3. The facility failure prediction system of claim 2, wherein

the signal discriminator, the abnormal signal analyzer, and the pattern analyzer are provided in one server.

4. The facility failure prediction system of claim 3, wherein

the sampling data input to the signal discriminator is information subdivided based on a predetermined time.

5. The facility failure prediction system of claim 3, wherein

the abnormal signal analysis information output from the abnormal signal analyzer comprises values obtained by analyzing a kind and level of an abnormality type for sampling data corresponding to the abnormal signal labeling information.

6. The facility failure prediction system of claim 3, wherein

the pattern analyzer receives the normal signal labeling information from the detected signal information DB, receives the abnormal signal analysis information from the abnormal signal analyzer, and analyzes a pattern of the information.

7. The facility failure prediction system of claim 3, wherein

the pattern analyzer analyzes the pattern by arranging the normal signal labeling information and the abnormal signal analysis information in a time-series manner in a time-ordered sequence.

8. The facility failure prediction system of claim 1, wherein

the detection sensor is spaced apart from the facility.

9. The facility failure prediction system of claim 1, wherein

the detection sensor converts the collected acoustic signal into a digital signal, and a sampling rate for converting the acoustic signal into the digital signal is higher than 35 kHz.

10. The facility failure prediction system of claim 9, wherein

the sampling rate is 35 kHz to 300 kHz.

11. The facility failure prediction system of claim 3, wherein

either the detection sensor or the server filters an ultrasonic band signal from the collected acoustic signal.

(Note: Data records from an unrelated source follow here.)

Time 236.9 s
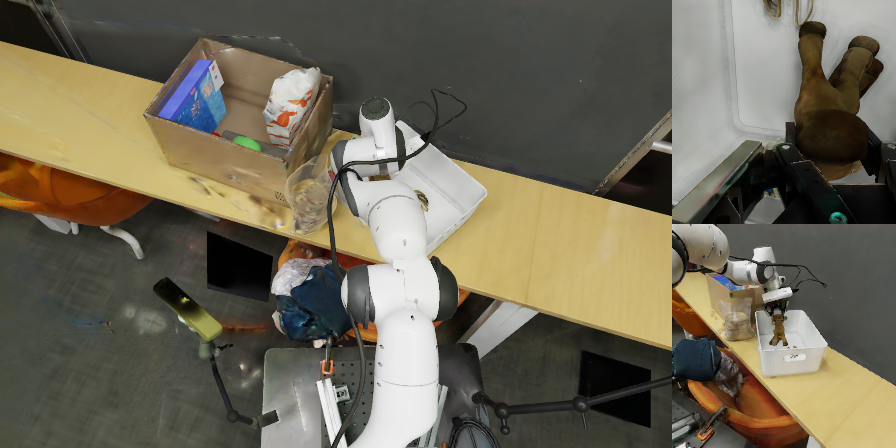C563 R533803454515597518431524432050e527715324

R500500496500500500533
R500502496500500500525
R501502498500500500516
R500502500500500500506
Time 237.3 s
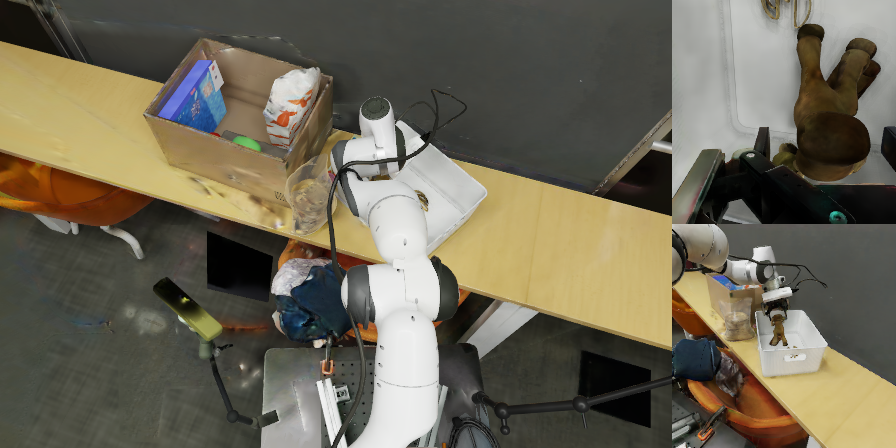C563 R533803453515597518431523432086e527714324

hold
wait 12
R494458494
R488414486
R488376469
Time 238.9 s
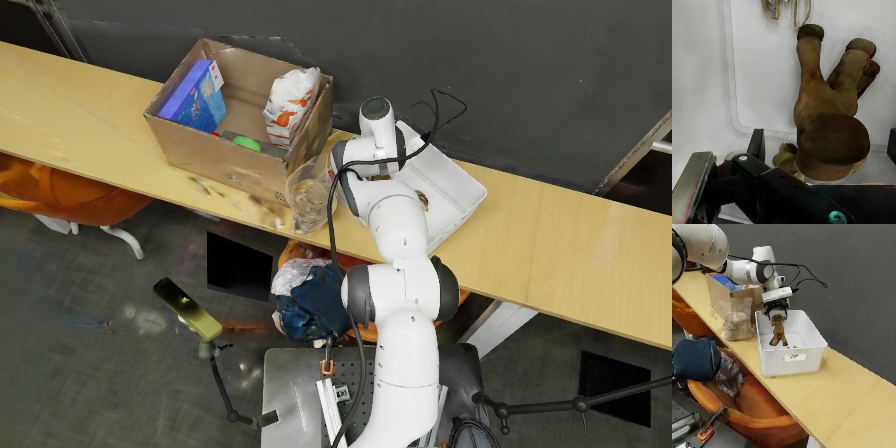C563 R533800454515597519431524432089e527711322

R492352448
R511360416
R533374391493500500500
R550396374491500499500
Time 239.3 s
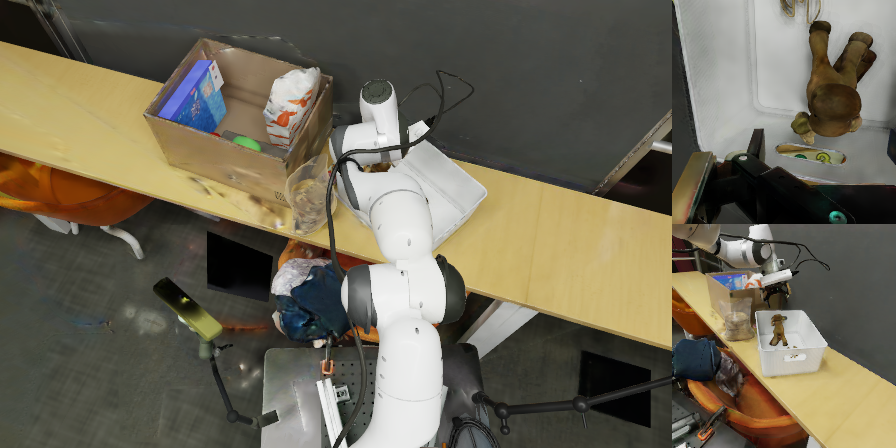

12. The facility failure prediction system of claim 11, wherein

either the detection sensor or the server extracts the sampling data by canceling noise from the extracted ultrasonic band signal.

13. A facility failure prediction method comprising:

a sampling data extraction operation of sampling an acoustic signal generated in a facility and canceling noise to extract sampling data;

a signal determination operation of determining whether the sampling data is a normal signal or an abnormal signal and generating and storing labeling information;

an abnormal signal analysis operation of receiving and analyzing sampling data corresponding to abnormal signal labeling information determined as an abnormal signal among the labeling information and outputting abnormal signal analysis information; and

a pattern analysis operation of analyzing a pattern of a facility failure from the normal signal labeling information determined as the normal signal among the plurality of labeling information and the abnormal signal analysis information.

14. The facility failure prediction method of claim 13, wherein,

in the signal determination operation, sampling data subdivided based on a predetermined time is used.

15. The facility failure prediction method of claim 13, wherein

the abnormal signal analysis information comprises values obtained by analyzing a kind and level of an abnormality type for sampling data corresponding to the abnormal signal labeling information.

16. The facility failure prediction method of claim 13, wherein,

in the pattern analysis operation, the pattern is analyzed by arranging the normal signal labeling information and the abnormal signal analysis information in a time-series manner in time-ordered sequence.

17. The facility failure prediction method of claim 13, further comprising:

a sound wave collection operation of collecting an acoustic signal from sound generated when the facility operates, before the signal determination operation;

converting the acoustic signal into a digital signal; and

an ultrasonic band filtering operation of filtering the collected acoustic signal to extract an ultrasonic band signal.

18. The facility failure prediction method of claim 17, wherein,

in converting the acoustic signal into the digital signal, a sampling rate for converting the acoustic signal into the digital signal is higher than 35 kHz.